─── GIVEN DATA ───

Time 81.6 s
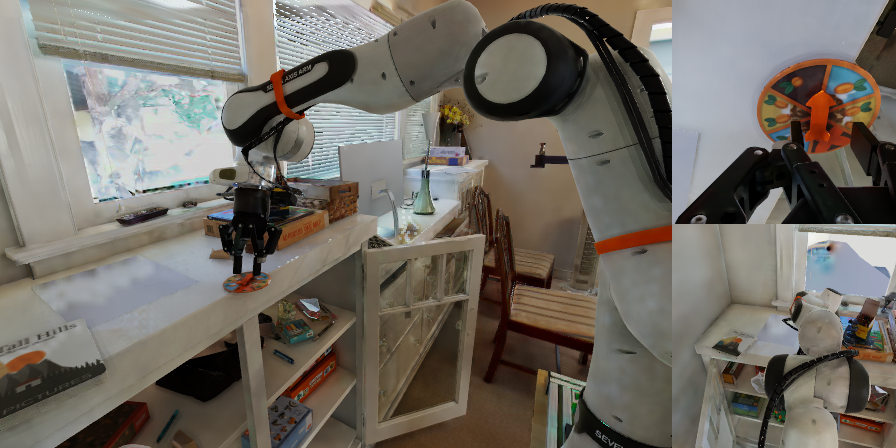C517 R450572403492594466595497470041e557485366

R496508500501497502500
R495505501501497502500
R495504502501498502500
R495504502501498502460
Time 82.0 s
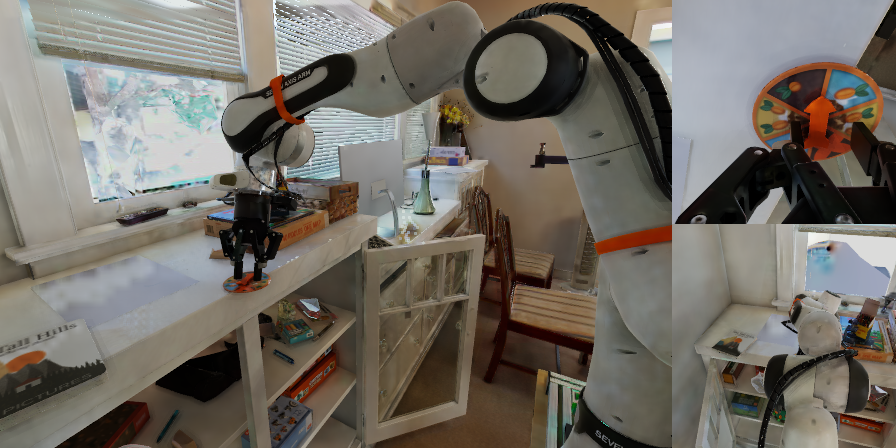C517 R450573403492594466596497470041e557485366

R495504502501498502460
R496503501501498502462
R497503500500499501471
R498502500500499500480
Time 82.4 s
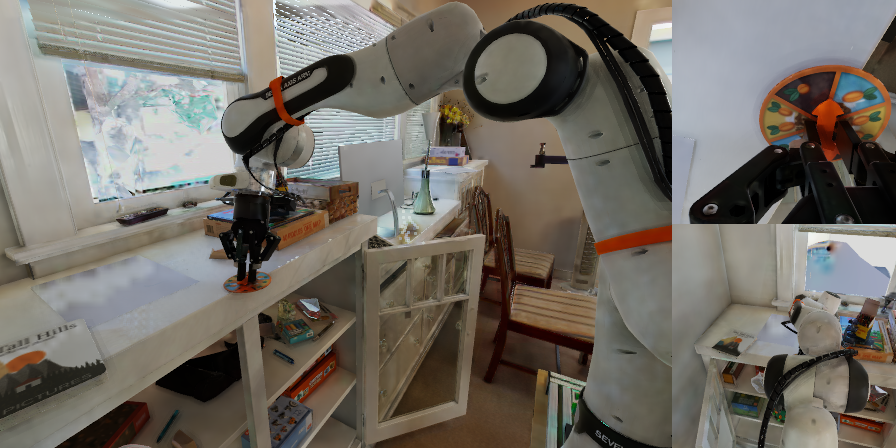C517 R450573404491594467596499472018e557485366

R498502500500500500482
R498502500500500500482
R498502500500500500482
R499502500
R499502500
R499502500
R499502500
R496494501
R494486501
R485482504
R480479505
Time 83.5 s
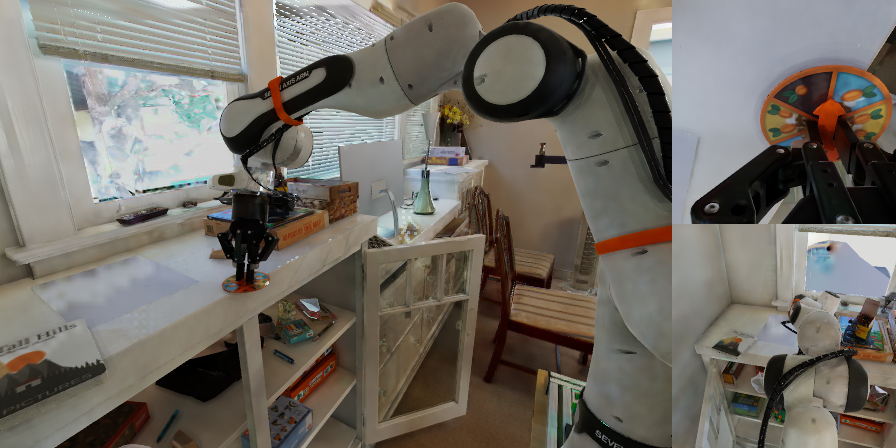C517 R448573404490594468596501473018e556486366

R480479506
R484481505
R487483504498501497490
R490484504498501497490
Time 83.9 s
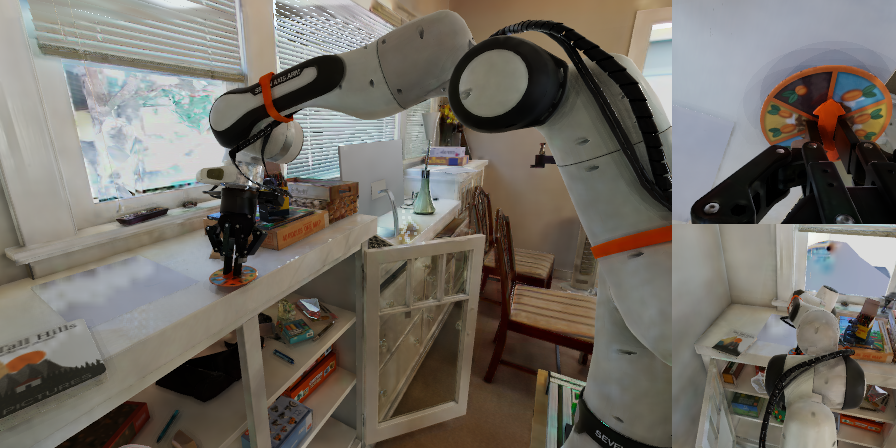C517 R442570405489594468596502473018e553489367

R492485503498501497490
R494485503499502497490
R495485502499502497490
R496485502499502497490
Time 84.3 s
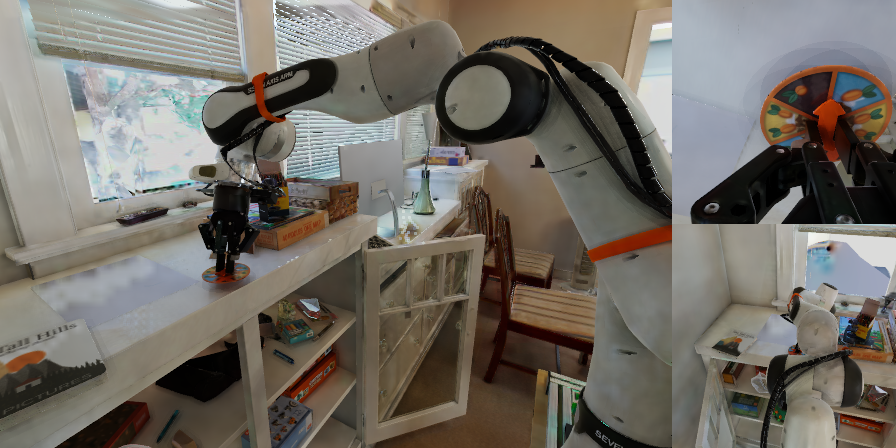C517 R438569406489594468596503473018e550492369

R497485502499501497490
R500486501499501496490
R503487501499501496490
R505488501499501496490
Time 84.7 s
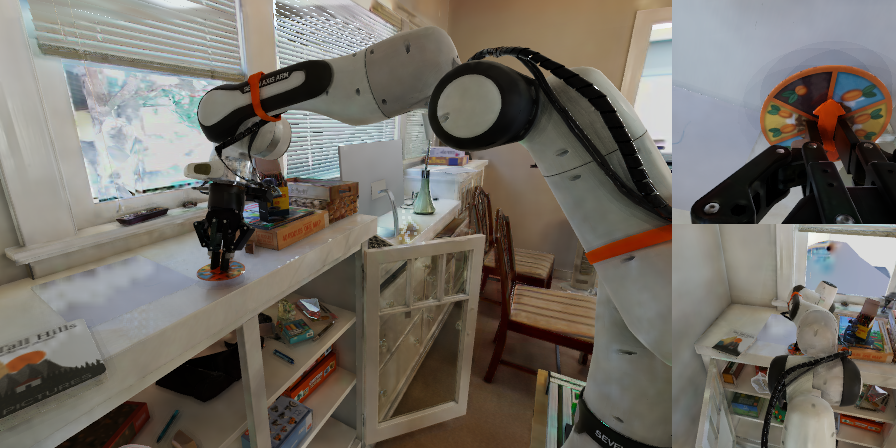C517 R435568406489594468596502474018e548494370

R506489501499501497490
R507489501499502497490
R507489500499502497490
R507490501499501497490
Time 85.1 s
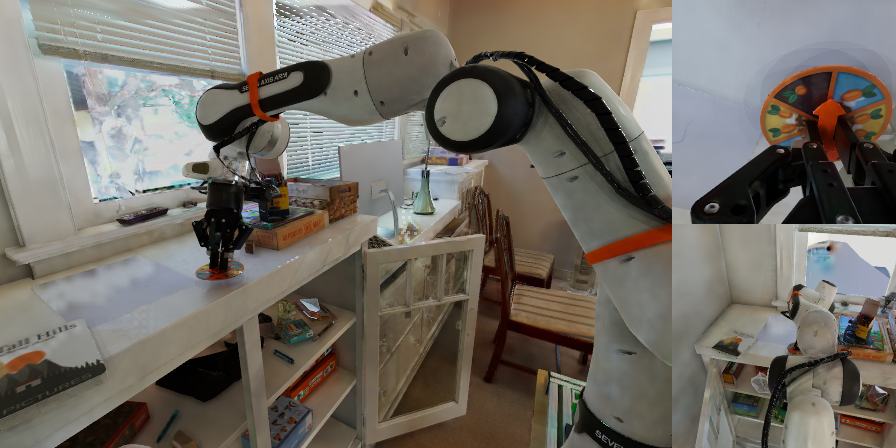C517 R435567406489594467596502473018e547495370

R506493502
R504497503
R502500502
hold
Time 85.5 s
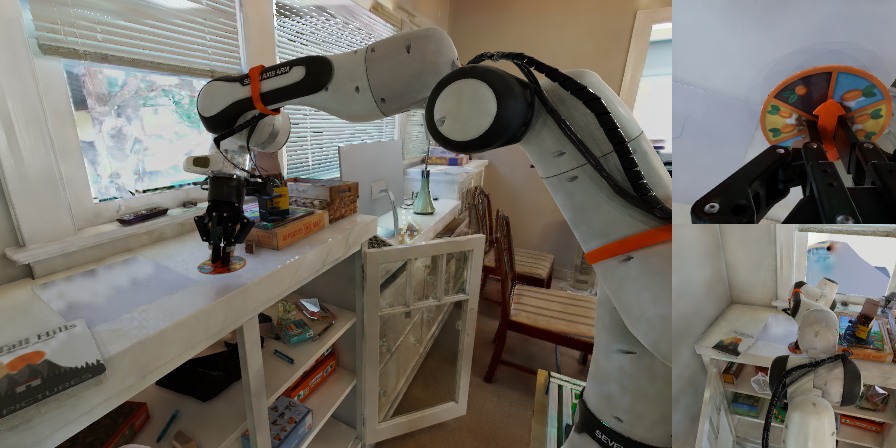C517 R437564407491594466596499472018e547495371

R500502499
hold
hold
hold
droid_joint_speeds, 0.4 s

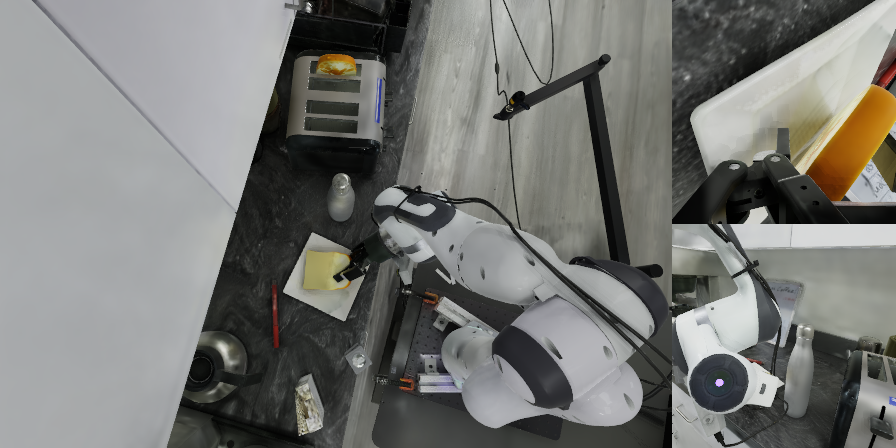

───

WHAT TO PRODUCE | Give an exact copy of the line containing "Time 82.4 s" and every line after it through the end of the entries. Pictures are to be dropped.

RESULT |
Time 82.4 s
C517 R450573404491594467596499472018e557485366

R498502500500500500482
R498502500500500500482
R498502500500500500482
R499502500
R499502500
R499502500
R499502500
R496494501
R494486501
R485482504
R480479505
Time 83.5 s
C517 R448573404490594468596501473018e556486366

R480479506
R484481505
R487483504498501497490
R490484504498501497490
Time 83.9 s
C517 R442570405489594468596502473018e553489367

R492485503498501497490
R494485503499502497490
R495485502499502497490
R496485502499502497490
Time 84.3 s
C517 R438569406489594468596503473018e550492369

R497485502499501497490
R500486501499501496490
R503487501499501496490
R505488501499501496490
Time 84.7 s
C517 R435568406489594468596502474018e548494370

R506489501499501497490
R507489501499502497490
R507489500499502497490
R507490501499501497490
Time 85.1 s
C517 R435567406489594467596502473018e547495370

R506493502
R504497503
R502500502
hold
Time 85.5 s
C517 R437564407491594466596499472018e547495371

R500502499
hold
hold
hold
droid_joint_speeds, 0.4 s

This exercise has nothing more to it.